I can't wait to try the 64-core Threadripper 3990X or its derivatives shrunk to lower TDP envelopes.
We are still living in a world of 4 cores still where the money making entry level CPUs thrive your i5 & R5 series people.
If you game at 2160p with Radeon RX 5700 XT, there will be no difference.
So, it's better for you to buy the Ryzen 9 3900X that has 24 threads for everything beyond only gaming!
And yes, you have to run the 64-core Threadripper 3990X either under Windows 10 Enterprise or Linux.
Granted, even a flat 10% isn't much of a difference. I mean, if Ryzen is unplayable at 30fps in a game you like, 9900KS' 33fps won't help you much.
Imagine if the best chiplets were used for the lower end models. Can be possible a 45-55-watt 3700X.
He's basically trying to compare a Mazda 787B to something designed for the Paris-Dakar. Sure, the Mazda will dominate around a racetrack like say, Suzuka, but the Dakar buggy will race in circumstances where the 787B won't even succeed in leaving the starting line. Pretending they're built for the same job is beyond stupid, it displays a total inability to actually think.
1. This is based off the whole system consumption. 112W/64 looks much better than 59W/8 especially is almost all of it has nothing to do with CPU.
2. 3.3 GHz vs 4.4 GHz. Zen2 does 3.4-3.5GHz at 2-3W which is an awesome result. At the same time it does 4.2GHz at about 10W. Any higher than that it goes all out of whack. Mine does 4.3 GHz at about 15W.
This is core only consumption.
The long-term trajectory for upcoming nodes is decreased clock speed, and all of these CPUs are pushing clocks into "throttle territory", so pushing clocks significantly higher is not feasable until different types of semi-conductors arrive on the market.
The way forward is higher IPC and more SIMD. I think you missed the point. It's not about just spawning threads, but to actually use them for performance gains. Interestingly, all the things you mentioned could or should be accelerated on a GPU, not on a bunch of CPU cores.
The key to multithreaded scaling is dividing a workload into independent work chunks and let the cores chew at them, this is very difficult for games, as they are a pipeline of serial tasks, where only some smaller bits can be parallelized, but all of them needs to be synced up many times throughout the pipeline. For a game with a tick rate of e.g. 120 Hz, there is an 8.33ms window for the entire game simulation, usually starting with input event processing followed by game logic like collisions etc. If the game uses particle simulations etc. for effects, this has to come after the core game simulation, but before the rendering. The overhead of synchronizing threads grows with thread count, so there will be a point where you get into diminishing returns and not to mention stutter.
And when it comes to the rendering, there is really no point in throwing more threads at it, as the CPU only needs to keep the GPU busy. While it is possible to have multiple CPU threads build a single queue, there is no point to it as it will only create more latency on the driver side, not to mention synchronization problems. The only real purpose with multiple threads for rendering is to do different tasks, like having one thread to load resources while another is rendering.
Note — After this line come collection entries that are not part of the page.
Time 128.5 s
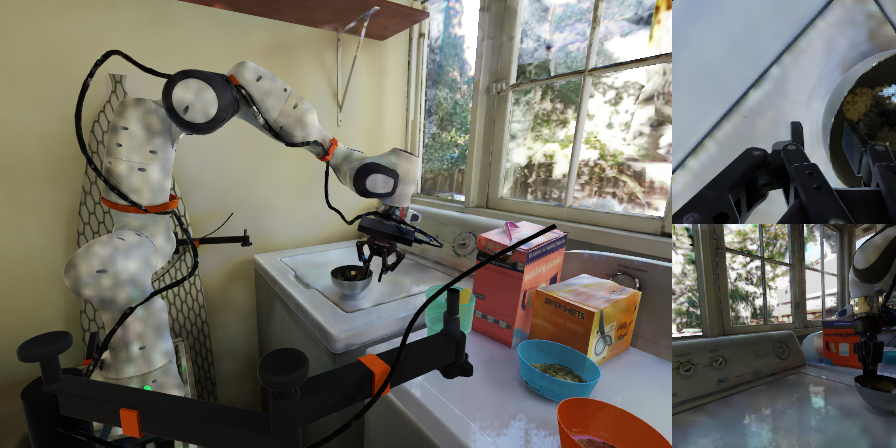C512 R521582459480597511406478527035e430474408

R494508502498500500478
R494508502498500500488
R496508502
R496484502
There will be very few real-world cases where more than 2-3 threads would be useful for the GPU in gaming.
What you want is that the GPU takes the whole load, while the CPU is completely offloaded.
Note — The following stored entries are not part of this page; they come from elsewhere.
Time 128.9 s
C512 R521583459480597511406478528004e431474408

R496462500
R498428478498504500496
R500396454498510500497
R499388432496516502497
You have 64-core 3990X and better start coding for it now.
Intel will keep the fastest Gaming CPU title until the 10900KS or AMD comes out with a 5GHz Ryzen 4000.....it's GHz that wins in gaming not cores for now.
You're market cores are based upon your entry level CPUs and both AMD and Intel are still making 4 & 6 cores CPUs. Telling everyone they need more than 8 cores CPU is Ludacris at the moment.... Until your bottom end i5 & R5 get 8 cores standard.
This thread is Intel dual channel based should keep with in dual channel performance topics.
And as many people keep forgetting; per core performance and multi-core performance are not counterparts, in fact faster cores are important to scale further with multithreading, as there are always diminishing returns.